Tuesday, April 24, 2007

Expectations

Well, after talking to a friend in the program, I discovered that I was expecting a certain result....even though the new guy had told me what he planned to do Saturday evening. I thought I was acting on a change in routine from every weekend. I know that was a sign from my last relationship that my ex was cheating. But I do trust the new guy. I don't have any reason to think badly of his behavior. I knew it was me but I couldn't see what in me was bugging me. I know I hated the way I felt this past weekend. I am also used to him calling me daily, and he still does, so if one day is missed, I start thinking something is wrong! And nothing has changed, he's just not contacted me. And I guess I expected it!

Well, it is sometimes hard to see why I am feeling the way I feel. I should have called my sponsor, I didn't think of it. I thought to call no one...it never crossed my mind. That is pretty weird that I did that. I usually think of calling some one when I feel bad. But this time it didn't happen.
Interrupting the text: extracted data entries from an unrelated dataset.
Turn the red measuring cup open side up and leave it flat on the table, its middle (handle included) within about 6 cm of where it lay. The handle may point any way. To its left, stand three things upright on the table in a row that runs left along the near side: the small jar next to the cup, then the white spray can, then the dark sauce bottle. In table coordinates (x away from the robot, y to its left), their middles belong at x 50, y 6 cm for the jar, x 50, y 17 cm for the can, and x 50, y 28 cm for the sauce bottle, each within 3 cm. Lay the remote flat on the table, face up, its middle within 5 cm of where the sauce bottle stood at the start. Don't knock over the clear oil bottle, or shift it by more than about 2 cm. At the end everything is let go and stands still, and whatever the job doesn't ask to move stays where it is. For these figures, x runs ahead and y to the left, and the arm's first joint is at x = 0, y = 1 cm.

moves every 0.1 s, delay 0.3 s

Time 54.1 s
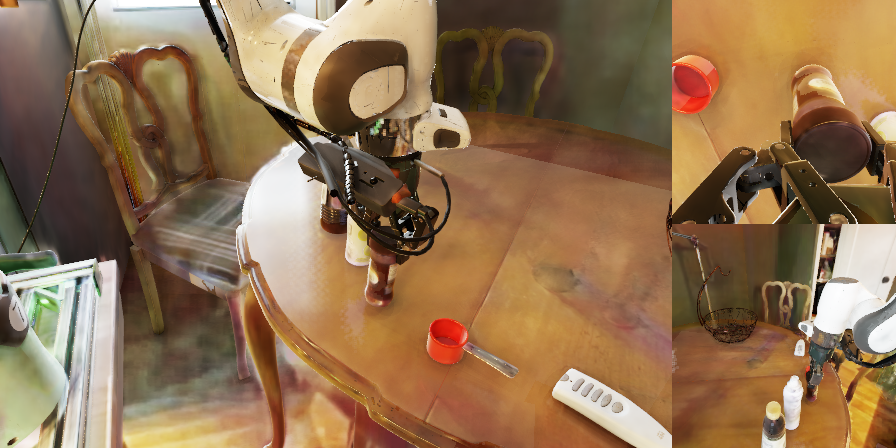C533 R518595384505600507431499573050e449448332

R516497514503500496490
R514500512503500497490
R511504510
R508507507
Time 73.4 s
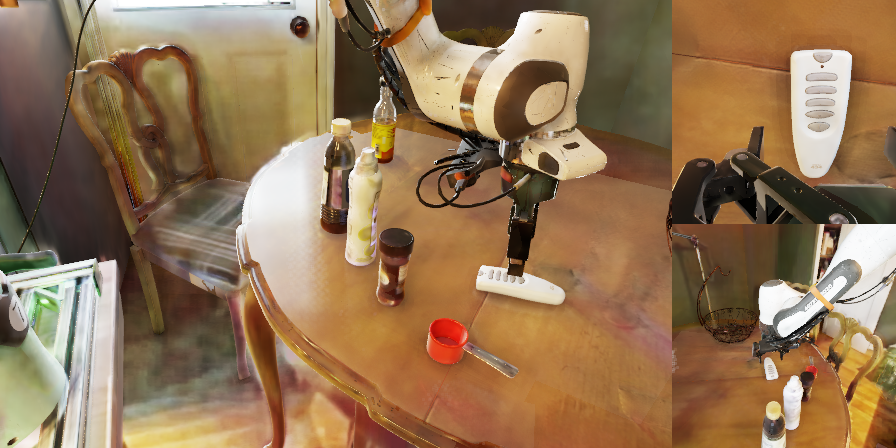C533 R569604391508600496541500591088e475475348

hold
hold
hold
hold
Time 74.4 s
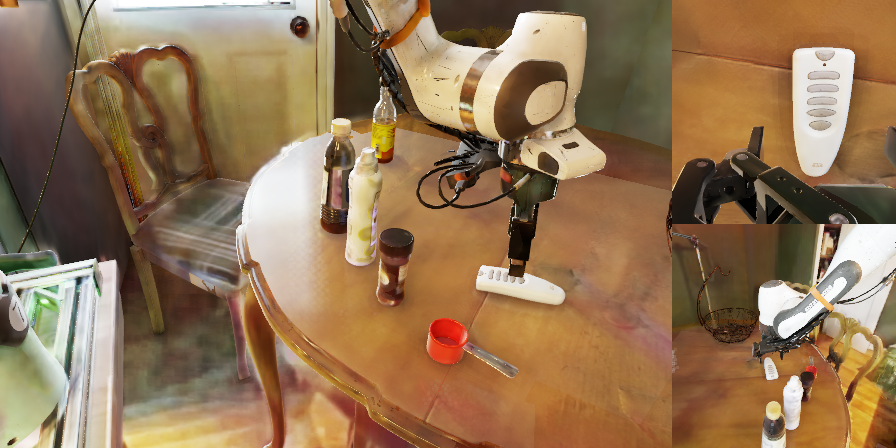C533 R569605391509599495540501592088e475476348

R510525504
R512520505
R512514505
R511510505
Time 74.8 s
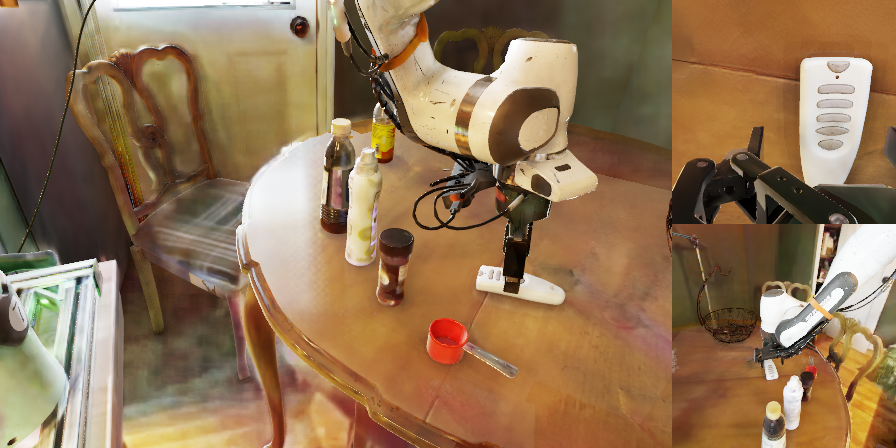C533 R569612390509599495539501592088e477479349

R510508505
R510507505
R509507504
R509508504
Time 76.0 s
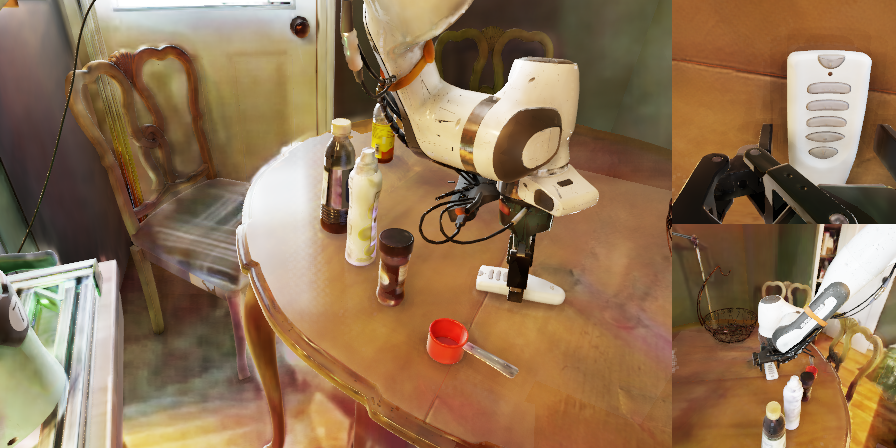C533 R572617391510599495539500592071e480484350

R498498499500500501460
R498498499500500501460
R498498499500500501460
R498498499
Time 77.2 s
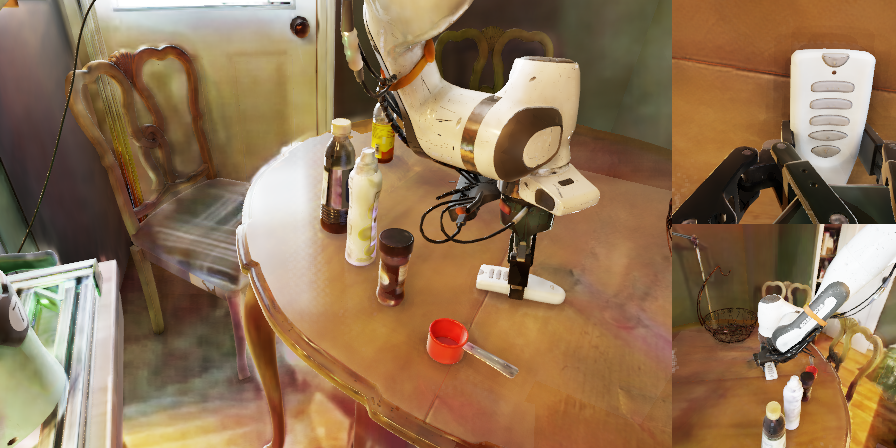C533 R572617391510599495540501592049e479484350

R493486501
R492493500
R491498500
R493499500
Today, I am grateful to discover this about me. And hopefully I can use this knowledge to maintain my serenity. Cause I surely lost it!!! LOL!
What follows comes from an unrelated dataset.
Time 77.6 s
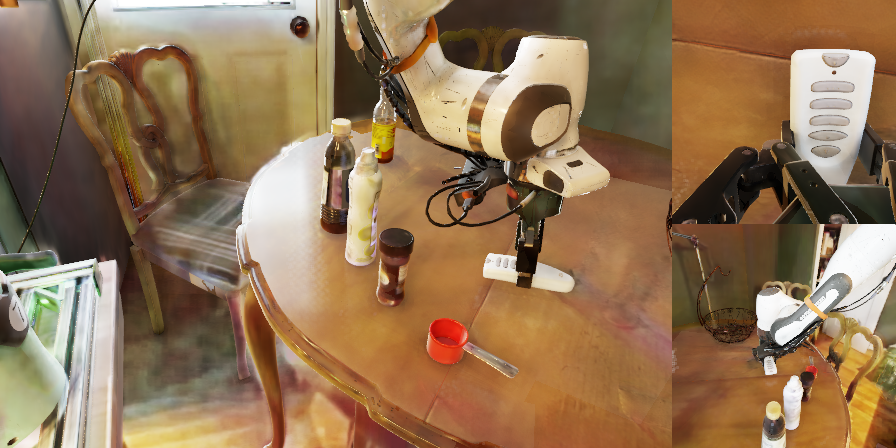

Today, I am grateful to the program for helping to discover the things within me that make me crazy! And to be able with the help of my God, to change those things. Or rather, to allow Him mold me. To call on Him and trust He can do it, because I alone cannot!

Today, I am grateful for the friends I have in the program, and their ability to see within me. And to not be critical but accepting of my nuttiness!